Overview of genomic, sub-genomic and anti-genomic sequences

During the lifecycle of SARS-CoV-2, varying genomic sequences contribute toward the creation of new virions. These virions (small, membrane-bound particles containing viral RNA) are formed within the infected host cell machinery, leading to a persisting infection whereby it is not cleared by the immune system and enables further host-cell entry. These genomic sequences can be categorised for simplicity into three key groups: genomic sequences, sub-genomic sequences and anti-genomic sequences.

Genomic sequences

Genomic sequences, known as gRNA, consist of all of the genetic information needed to encode SARS-CoV-2 and its associated proteins. The organisation of this information varies between different viruses to generate different ‘classes’. SARS-CoV-2 is classed as a positive-sense single-stranded RNA virus, similar to that of common cold viruses where the genome is organised as a single contiguous RNA genome. This class of viruses produces unique sub-genomic RNA sequences as part of their life cycle (discussed below). The SARS-CoV-2 genome is 5′-capped and has 29,870 bases and a 3′ poly(A) tail of variable length. It encodes at least 13 recognised open reading frames (ORFs), each of which contains regions with specific functions key to the virus’ transcription, translation and replication. The coding elements of gRNA are hugged by a 5′ untranslated region (UTR) (265 nucleotides) and a 3′ UTR (337 nucleotides)

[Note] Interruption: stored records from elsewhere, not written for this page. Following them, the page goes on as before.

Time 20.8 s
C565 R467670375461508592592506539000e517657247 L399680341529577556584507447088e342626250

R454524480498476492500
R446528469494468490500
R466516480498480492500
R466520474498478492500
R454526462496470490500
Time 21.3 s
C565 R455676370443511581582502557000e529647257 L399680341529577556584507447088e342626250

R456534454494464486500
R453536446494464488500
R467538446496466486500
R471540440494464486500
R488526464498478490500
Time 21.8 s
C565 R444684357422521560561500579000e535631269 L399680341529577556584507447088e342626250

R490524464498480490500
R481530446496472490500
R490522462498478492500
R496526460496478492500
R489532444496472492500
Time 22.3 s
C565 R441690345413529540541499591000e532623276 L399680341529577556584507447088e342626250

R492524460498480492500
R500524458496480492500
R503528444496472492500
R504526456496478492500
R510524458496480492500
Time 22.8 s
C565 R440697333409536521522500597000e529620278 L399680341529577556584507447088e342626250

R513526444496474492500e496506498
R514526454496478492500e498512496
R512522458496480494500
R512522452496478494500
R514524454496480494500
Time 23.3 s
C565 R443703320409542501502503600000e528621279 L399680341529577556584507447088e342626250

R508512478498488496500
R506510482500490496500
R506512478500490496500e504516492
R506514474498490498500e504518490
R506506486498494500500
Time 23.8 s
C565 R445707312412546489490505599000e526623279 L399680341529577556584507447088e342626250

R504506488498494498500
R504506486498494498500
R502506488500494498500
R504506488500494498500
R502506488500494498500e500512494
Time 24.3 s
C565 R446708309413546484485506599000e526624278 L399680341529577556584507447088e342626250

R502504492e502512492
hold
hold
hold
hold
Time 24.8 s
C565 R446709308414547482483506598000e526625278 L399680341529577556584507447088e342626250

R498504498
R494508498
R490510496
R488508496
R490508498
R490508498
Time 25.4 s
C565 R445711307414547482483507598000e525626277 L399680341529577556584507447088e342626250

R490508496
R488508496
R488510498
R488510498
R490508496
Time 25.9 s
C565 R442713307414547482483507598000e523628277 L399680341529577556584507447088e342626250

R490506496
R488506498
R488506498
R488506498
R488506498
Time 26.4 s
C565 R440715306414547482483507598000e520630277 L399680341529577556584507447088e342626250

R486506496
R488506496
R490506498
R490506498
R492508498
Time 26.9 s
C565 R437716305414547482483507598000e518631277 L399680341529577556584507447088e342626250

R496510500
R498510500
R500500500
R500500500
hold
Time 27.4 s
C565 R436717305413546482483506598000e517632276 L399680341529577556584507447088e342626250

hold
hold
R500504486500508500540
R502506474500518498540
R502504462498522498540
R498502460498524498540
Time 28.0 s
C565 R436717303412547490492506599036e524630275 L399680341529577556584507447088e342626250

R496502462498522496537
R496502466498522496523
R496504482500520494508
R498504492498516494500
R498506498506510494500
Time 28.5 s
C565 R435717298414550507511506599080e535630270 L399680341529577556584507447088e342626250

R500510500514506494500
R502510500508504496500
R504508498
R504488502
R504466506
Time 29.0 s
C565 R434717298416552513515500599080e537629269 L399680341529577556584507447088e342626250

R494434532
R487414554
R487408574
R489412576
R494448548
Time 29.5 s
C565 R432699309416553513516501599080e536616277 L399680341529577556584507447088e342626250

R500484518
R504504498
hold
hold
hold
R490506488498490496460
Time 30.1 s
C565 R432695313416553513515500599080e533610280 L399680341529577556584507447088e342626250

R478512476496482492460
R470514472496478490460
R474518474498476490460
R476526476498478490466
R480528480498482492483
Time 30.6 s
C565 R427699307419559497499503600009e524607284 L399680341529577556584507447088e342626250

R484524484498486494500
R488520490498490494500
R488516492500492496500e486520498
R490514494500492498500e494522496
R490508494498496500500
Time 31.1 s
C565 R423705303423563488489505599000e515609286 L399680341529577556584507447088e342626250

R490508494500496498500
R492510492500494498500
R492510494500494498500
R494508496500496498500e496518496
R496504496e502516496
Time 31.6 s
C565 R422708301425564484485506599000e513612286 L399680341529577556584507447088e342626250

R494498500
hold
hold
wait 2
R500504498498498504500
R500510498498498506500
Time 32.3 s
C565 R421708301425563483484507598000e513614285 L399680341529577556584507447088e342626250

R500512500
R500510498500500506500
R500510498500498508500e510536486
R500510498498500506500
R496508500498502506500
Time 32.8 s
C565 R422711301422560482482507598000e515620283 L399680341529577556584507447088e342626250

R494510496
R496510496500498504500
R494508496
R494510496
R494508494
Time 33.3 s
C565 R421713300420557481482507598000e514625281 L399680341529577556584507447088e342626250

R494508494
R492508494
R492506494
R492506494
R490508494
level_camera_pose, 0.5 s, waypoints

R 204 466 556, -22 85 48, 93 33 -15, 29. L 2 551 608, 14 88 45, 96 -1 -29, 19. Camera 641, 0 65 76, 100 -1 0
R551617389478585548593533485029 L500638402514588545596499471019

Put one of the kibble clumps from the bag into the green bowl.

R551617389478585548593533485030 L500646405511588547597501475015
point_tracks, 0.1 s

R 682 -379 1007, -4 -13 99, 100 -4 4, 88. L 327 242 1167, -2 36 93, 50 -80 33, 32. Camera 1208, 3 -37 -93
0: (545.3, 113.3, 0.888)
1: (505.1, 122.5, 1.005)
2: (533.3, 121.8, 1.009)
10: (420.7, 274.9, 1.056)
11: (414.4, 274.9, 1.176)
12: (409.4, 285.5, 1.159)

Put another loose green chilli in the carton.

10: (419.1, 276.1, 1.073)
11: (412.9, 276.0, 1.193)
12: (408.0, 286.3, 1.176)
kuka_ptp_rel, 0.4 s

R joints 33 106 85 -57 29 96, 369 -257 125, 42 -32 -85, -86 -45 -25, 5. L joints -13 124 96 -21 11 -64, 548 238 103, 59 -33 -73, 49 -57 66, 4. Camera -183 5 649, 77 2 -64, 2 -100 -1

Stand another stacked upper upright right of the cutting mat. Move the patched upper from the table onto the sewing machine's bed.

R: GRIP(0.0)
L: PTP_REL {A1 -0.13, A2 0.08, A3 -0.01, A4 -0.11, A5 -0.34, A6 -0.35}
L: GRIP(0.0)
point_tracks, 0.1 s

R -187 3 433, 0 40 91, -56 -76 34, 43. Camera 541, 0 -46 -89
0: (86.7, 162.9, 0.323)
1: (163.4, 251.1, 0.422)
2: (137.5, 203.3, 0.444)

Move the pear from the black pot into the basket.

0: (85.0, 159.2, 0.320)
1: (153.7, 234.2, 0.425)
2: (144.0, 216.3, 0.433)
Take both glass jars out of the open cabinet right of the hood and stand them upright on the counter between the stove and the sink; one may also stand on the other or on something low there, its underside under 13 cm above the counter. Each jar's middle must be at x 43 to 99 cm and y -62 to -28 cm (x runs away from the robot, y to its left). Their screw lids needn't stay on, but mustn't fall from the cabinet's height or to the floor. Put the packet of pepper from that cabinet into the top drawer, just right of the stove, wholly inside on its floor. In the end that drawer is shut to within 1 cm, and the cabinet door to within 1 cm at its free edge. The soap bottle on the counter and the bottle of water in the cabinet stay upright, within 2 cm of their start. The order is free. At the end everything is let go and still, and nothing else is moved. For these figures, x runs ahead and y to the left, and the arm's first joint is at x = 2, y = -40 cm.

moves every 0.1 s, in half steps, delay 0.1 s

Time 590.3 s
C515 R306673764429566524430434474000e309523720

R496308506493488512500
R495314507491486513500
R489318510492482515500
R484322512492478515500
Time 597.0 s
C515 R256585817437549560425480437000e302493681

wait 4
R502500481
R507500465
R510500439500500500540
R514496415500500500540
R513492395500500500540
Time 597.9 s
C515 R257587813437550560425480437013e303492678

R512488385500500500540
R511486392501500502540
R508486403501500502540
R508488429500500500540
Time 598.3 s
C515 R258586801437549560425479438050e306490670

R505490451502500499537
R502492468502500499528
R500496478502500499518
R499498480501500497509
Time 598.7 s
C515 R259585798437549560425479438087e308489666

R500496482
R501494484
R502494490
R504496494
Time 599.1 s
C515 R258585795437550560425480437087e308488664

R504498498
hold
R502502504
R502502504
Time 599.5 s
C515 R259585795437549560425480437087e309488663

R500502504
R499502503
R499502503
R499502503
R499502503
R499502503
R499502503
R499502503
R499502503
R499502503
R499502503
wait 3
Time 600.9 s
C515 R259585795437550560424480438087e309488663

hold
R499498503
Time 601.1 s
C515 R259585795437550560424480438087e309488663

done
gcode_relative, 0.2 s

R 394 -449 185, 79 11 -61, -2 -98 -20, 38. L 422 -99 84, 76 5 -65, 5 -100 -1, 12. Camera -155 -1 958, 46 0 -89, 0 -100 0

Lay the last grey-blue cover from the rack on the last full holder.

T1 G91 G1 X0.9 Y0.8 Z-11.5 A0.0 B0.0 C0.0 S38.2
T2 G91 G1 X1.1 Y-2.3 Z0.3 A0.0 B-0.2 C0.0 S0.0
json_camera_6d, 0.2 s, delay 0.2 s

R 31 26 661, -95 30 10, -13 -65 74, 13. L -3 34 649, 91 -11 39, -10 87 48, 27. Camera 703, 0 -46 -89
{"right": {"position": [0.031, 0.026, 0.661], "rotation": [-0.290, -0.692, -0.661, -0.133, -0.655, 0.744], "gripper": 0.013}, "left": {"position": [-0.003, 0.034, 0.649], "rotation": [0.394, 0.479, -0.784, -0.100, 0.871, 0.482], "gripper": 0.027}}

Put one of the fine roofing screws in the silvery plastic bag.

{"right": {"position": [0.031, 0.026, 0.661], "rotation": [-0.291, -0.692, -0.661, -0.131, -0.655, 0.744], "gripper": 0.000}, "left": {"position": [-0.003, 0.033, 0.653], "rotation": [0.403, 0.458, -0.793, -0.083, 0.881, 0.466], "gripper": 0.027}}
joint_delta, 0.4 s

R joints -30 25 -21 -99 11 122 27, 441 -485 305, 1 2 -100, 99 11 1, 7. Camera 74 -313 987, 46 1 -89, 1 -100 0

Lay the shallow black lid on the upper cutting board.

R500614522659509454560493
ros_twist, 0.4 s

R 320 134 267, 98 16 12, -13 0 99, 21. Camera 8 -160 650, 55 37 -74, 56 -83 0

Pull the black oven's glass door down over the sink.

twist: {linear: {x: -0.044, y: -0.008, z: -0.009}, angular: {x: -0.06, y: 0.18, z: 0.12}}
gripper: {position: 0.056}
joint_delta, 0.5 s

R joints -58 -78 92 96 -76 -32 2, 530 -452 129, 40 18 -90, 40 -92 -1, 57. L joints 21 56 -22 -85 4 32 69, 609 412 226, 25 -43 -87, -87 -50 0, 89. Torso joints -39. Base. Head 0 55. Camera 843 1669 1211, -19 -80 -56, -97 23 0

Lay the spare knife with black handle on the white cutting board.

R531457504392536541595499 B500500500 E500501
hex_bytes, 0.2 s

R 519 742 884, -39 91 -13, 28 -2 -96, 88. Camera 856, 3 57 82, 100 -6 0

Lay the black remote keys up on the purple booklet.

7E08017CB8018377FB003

When a host cell is infected, gRNA synthesis occurs in double membrane-bound organelles (replicative organelles) within the cell. Utilising the original gRNA from the entered virion, the replicative-transcription complex (RTC) creates more gRNA sequences. This is achieved through anti-genomic sequences. These are complementary to the original viral genome and are created by the RTC to act as a minus-strand template. The minus-strand template then utilises complementary base pairing to form new positive-strand RNA sequences for new gRNA.

Anti-genomic sequences

Before new gRNA synthesis occurs, the anti-genome is created in these new replicative organelles – these are virally-induced membranes. The anti-genome is a full-length complement to the original gRNA and acts as the template for synthesis of the new gRNAs. After ‘transcription’ using the anti-genomic sequences, new gRNA can take one of three paths. The first could lead to the new gRNA being used to create new enzymes and accessory proteins key to viral replication within the cell. The second path is creating more new gRNAs. The third is that the gRNA could acquire a nucleocapsid shell, then a lipid bilayer membrane to form a new virion before leaving the cell (Figure 1).

Click here to enlarge the image Figure 1 – SARS-CoV-2 replication cycle. Source: Nature

Sub-genomic sequences

Sub-genomic RNA sequences are a unique feature of positive-sense RNA viruses. These are produced by the discontinuous transcription of virion structural genes during active replication and result in the formation of rearranged template sequences that are not found in juxtaposition in the native RNA genome of the virus. The gRNA sequences found for these proteins are what is looked for in COVID-19 tests.

Whilst the anti-genome is being generated in replicative organelles, these smaller, minus-strand sgRNAs are also produced. These then originate a nested group of sg-mRNAs which are fundamental in the synthesis of structural proteins necessary for virion packaging, consisting of the membrane, spike, nucleocapsid and envelope proteins. The nucleocapsid protein in particular is acquired by newly formed gRNAs before being able to form a new virion (Figure 1).

These sub-genomic sequences provide unique opportunities for the virus, mainly by enabling greater functionality out of a smaller original genomic sequence. They also present opportunities for tackling the pandemic. Sub-genomic RNAs are only present for virion formation during an active infection. As such, evidence from the University of Exeter showed they can be used to better track the infectivity and disease duration with SARS-CoV-2 infection, compared to the current wide-scale testing approaches.